E é assim que os/as executados/as vão vendo o seu património ser penhorado durante anos a fio, sem que sequer se encontrem representados em juízo por advogado/a, o que sucede quando o valor da ação é inferior ao da alçada do tribunal da primeira instância, ou quando, sendo superior e esse montante, não forem deduzidos embargos, o que significa, na prática, que a esmagadora maioria do/as cidadão/ãs comuns, são parte num processo onde desconhecem as suas possibilidades de reação judicial contra a ação que contra si foi instaurada, como também a idoneidade do título que foi dado pelo credor à execução, a existência (ou não) da obrigação, os limites

legais das penhoras, ou o tipo de bens que podem ser objeto das mesmas.

E é assim possível que pessoas singulares, ou empresas (que em Portugal, na sua esmagadora maioria, são Pequenas e Médias Empresas (PME) ou Micro-Empresas (ME)), podem ser alvo de diligências de penhora que, naturalmente, são realizadas à custa do seu património existente, para saldar as suas alegadas obrigações.

É por isso imperativo que as regras da ação executiva sejam cabalmente cumpridas e os seus intervenientes processuais atuem com o máximo rigor possível, sempre respeitando os direitos legais e pessoais dos visados e as regras deontológicas impostas pelas profissões reguladas.

Em face desta realidade, pese embora não sejam surpreendentes, não deixam de ser chocantes as diversas reportagens jornalísticas que foram exibidas este verão de 2021 (uma delas até acompanhou uma dessas “diligências de penhora de bens móveis”, levada a cabo por uma sociedade que, alegadamente, se dedica a “recuperar créditos”,) não podendo o visionamento das mesmas deixar de nos fazer questionar se, afinal, o processo executivo nacional se transformou numa espécie de faroeste, ou se as regras processuais foram agora substituídas por profissionais que, ao estilo do Xerife de Nottingham, ameaçam e agridem pessoas e os poucos advogados presentes, perante inércia de muitos dos membros de Órgãos de Policia Criminal (OPC) ali presentes, dentro dos seus domicílios pessoais e profissionais, executando penhoras de legalidade muitíssimo duvidosa.

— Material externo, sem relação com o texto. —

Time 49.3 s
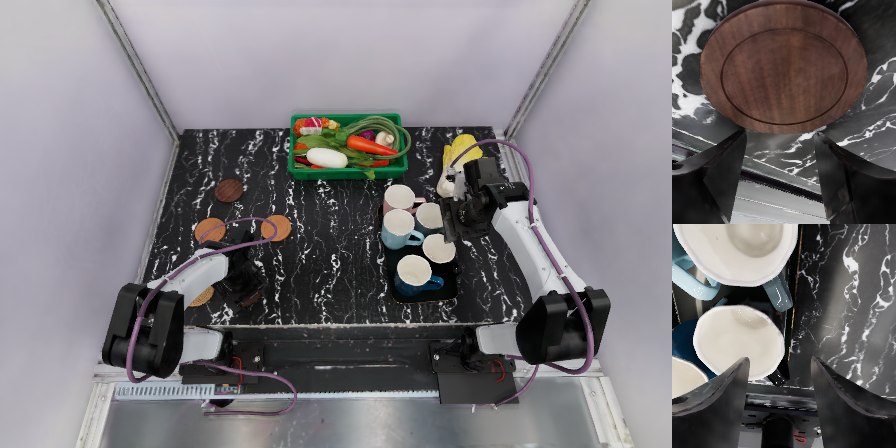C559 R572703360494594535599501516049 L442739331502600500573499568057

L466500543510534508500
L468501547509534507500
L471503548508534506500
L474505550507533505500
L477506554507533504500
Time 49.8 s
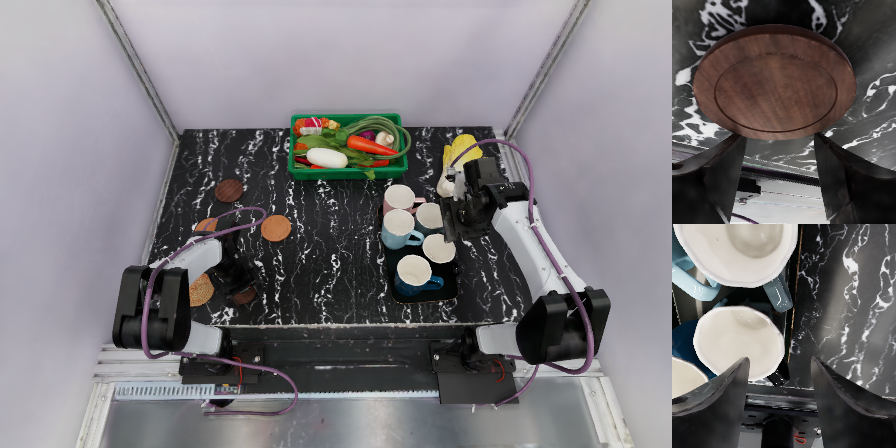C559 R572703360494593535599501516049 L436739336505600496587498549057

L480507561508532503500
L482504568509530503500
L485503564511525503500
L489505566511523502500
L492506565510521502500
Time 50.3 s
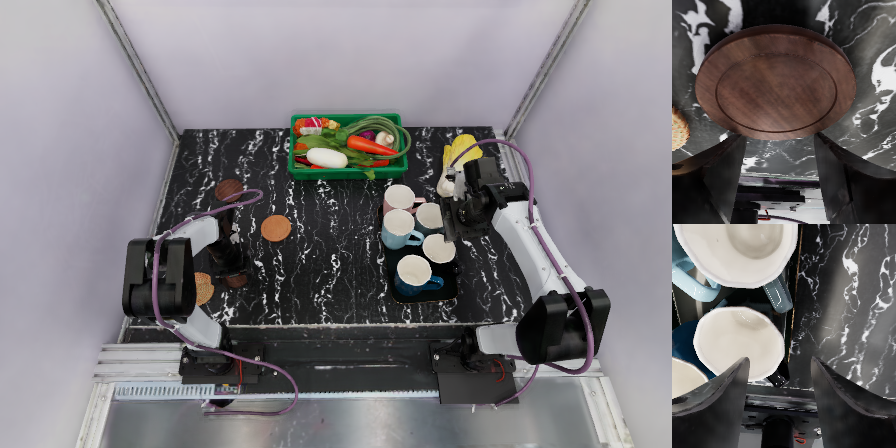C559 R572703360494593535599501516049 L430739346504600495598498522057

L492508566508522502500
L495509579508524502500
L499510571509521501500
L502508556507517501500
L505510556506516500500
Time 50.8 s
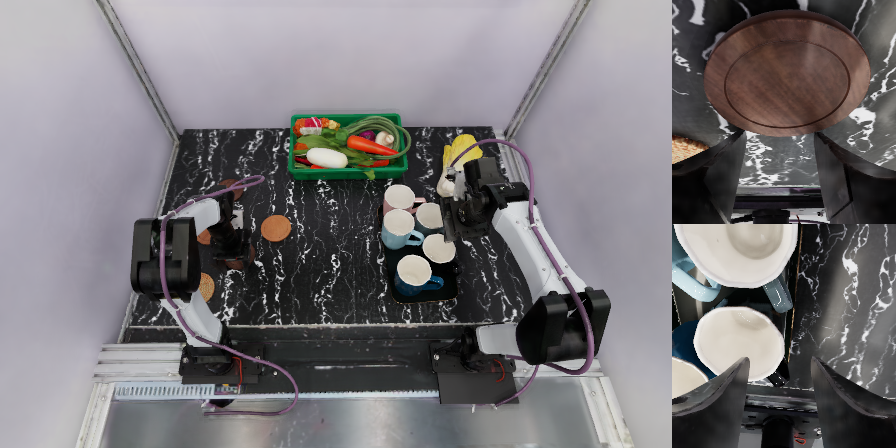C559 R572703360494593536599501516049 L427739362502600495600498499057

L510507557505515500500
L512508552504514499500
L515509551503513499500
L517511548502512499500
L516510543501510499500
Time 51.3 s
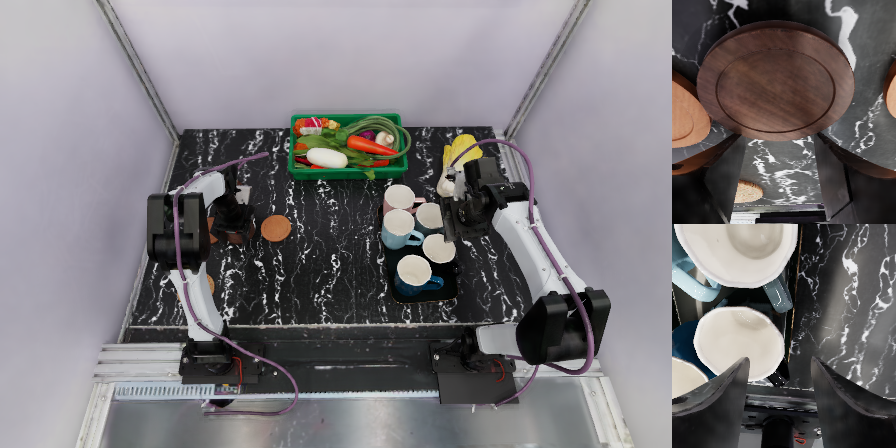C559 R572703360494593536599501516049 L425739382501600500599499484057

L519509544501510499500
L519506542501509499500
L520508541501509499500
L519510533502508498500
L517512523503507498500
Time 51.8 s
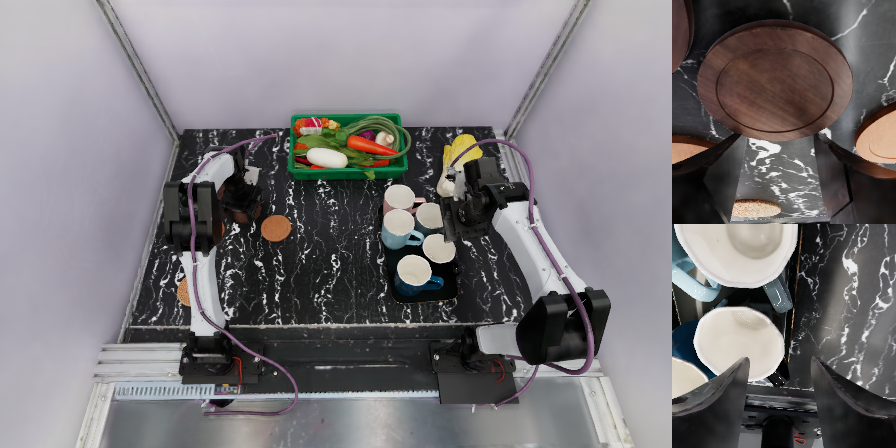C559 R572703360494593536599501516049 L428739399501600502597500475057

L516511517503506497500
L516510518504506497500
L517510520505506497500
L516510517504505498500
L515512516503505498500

As reportagens em causa que deram origem a dois comunicados, um da Ordem dos Advogados (OA) e o outro da Ordem dos Solicitadores e Agentes de Execução (OSAE), evidenciam bem quais as regras legais que são impostas aos operadores judiciários durante este tipo de diligências, os seus limites e a necessidade de constituição de mandatário nestes processos (independentemente do valor da causa), já que um processo judicial não é (nem deve ser nunca), um filme de cinema e nem o Agente de Execução que preside ás diligências, pode receber “ordens” do degradantes do Exequente (como podemos atestar através das imagens e do som transmitidos em mais eu uma das reportagens televisivas), precisamente porque existem direitos pessoais e processuais dos/ as Executados/as que devem ser garantidos, independentemente destes/as serem ou não responsáveis pelo pagamento dos seus créditos perante seus credores.

Talvez a visualização destas reportagens que chocam qualquer um/a habituado a viver há quase 50 anos sobre a égide de um estado de direito democrático, nos faça trazer à luz e ajude a concluir a investigação criminal que se encontra em curso há meses, que terá sido iniciada depois de diversas denuncias das vitimas destas “diligências”, que nos retratam uma realidade tenebrosa e inaceitável, em que alguns (poucos), querem transformar o processo judicial executivo.